A legislação brasileira prevê diferentes instrumentos para formalizar a captação de recursos por meio das transferências voluntárias, cada um adequado ao tipo de parceria e ao perfil do beneficiário:
Convênios
O convênio é utilizado quando não há legislação específica para regular a transferência e quando a relação entre as partes se estabelece com base na mútua colaboração.
Nessa modalidade, os recursos são repassados diretamente pela União a estados, municípios ou entidades privadas sem fins lucrativos para executar projetos de interesse comum. É um instrumento versátil, amplamente utilizado na prática da gestão pública.

Contratos de repasse
O contrato de repasse é uma modalidade em que a União delega a uma instituição financeira pública federal – como a Caixa Econômica ou o Banco do Brasil – a função de mandatária.
Essa instituição passa a operar a liberação e a fiscalização dos recursos, conferindo maior segurança à execução de obras públicas e aquisições mais complexas. Esse modelo é comum em repasses que envolvem infraestrutura urbana ou obras de maior porte.
Termos de fomento e colaboração
Quando o parceiro da União é uma organização da sociedade civil (OSC), a transferência pode ser formalizada por meio de termo de fomento ou de colaboração. O termo de fomento é utilizado quando a iniciativa parte da entidade, ou seja, a proposta nasce de uma demanda da própria OSC.
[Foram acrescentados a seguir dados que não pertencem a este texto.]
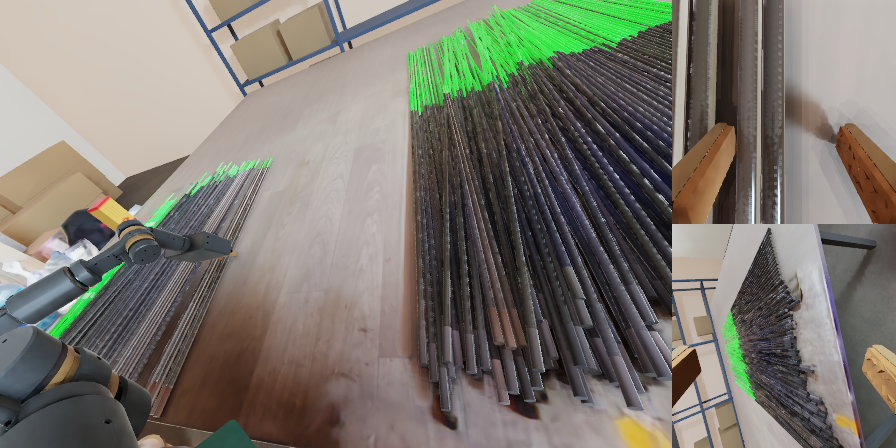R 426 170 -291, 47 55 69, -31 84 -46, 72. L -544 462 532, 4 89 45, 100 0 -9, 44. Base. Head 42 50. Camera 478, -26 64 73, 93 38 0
Já o termo de colaboração é empregado quando a iniciativa é da administração pública, que busca uma OSC parceira para executar uma política pública. Ambos estão regulados pelo Marco Regulatório das Organizações da Sociedade Civil (Lei nº 13.019/2014) e exigem transparência, critérios objetivos de seleção e acompanhamento rigoroso dos resultados.
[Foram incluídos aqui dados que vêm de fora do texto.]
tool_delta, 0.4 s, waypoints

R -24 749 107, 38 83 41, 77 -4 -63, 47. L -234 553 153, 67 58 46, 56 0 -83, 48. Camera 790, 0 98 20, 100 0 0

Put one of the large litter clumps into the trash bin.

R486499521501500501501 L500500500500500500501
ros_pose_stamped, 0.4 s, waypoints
Como os municípios podem captar e gerir transferências voluntárias de forma eficiente?
A captação de recursos federais exige preparo técnico, organização institucional e planejamento estratégico.
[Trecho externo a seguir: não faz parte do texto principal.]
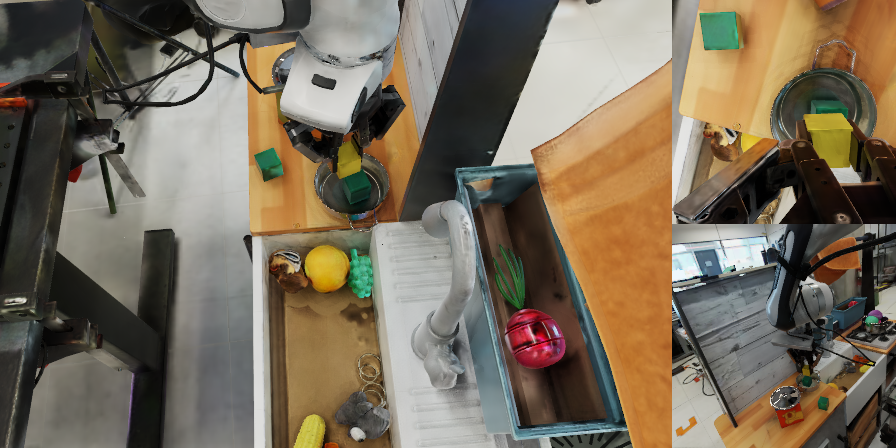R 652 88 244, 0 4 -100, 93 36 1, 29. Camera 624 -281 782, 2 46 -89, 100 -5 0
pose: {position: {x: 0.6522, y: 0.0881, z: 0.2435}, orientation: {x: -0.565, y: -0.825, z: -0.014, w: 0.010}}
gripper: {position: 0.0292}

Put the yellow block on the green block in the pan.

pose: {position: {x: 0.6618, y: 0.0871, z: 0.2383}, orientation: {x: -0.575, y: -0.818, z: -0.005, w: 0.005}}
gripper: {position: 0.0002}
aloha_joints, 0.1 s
Como já ventilado, tudo começa pela análise das demandas locais, considerando as carências mais significativas da comunidade. Esse diagnóstico deve ser seguido por um bom mapeamento dos programas federais disponíveis e suas exigências.
A proposta e o plano de trabalho devem ser bem subsidiados, com definição precisa do objeto, metas bem estabelecidas e cronograma realista. O município precisa demonstrar capacidade técnica e operacional para executar o projeto proposto e prestar contas adequadamente.
O uso da Plataforma Transferegov possibilita o acompanhamento de todas as etapas do processo e facilita o controle interno da contabilidade municipal.
A gestão de recursos públicos depende, ainda, de uma equipe qualificada para lidar com os aspectos legais, contábeis e operacionais dos ajustes.
É preciso atenção a detalhes como a correta classificação da despesa no plano de aplicação, a movimentação adequada dos recursos em conta específica e a observância rigorosa dos prazos de execução e prestação de contas.
Exemplos de transferências voluntárias
Na prática, as transferências voluntárias se materializam em centenas de ações em todo o país. Um município pode captar recursos para construir uma escola ou uma unidade básica de saúde por meio de um convênio com as pastas da saúde ou da educação.
Existe também a possibilidade de celebrar contrato de repasse com a Caixa Econômica para pavimentar vias ou construir pontes. Entidades sociais conseguem, por meio de termos de fomento, apoio financeiro para desenvolver programas de capacitação de jovens ou atendimento a populações vulneráveis.
Essas parcerias têm efeito multiplicador, pois além de viabilizarem obras e serviços, estimulam a profissionalização da gestão local e a articulação entre diferentes níveis de governo.
Esses recursos representam uma importante fonte de financiamento para projetos que dificilmente seriam viabilizados apenas com receitas próprias dos entes federativos.
Conclusão
As transferências voluntárias representam uma oportunidade concreta de ampliar o alcance das políticas públicas, especialmente em municípios com menor capacidade arrecadatória.
Para isso, é preciso mais do que cumprir requisitos legais. É necessário que os gestores públicos planejem com cuidado, monitorem com rigor e priorizem a transparência e o interesse coletivo em cada etapa.
Quando bem utilizadas, as transferências voluntárias podem ser o ponto de partida para transformações duradouras nas realidades locais.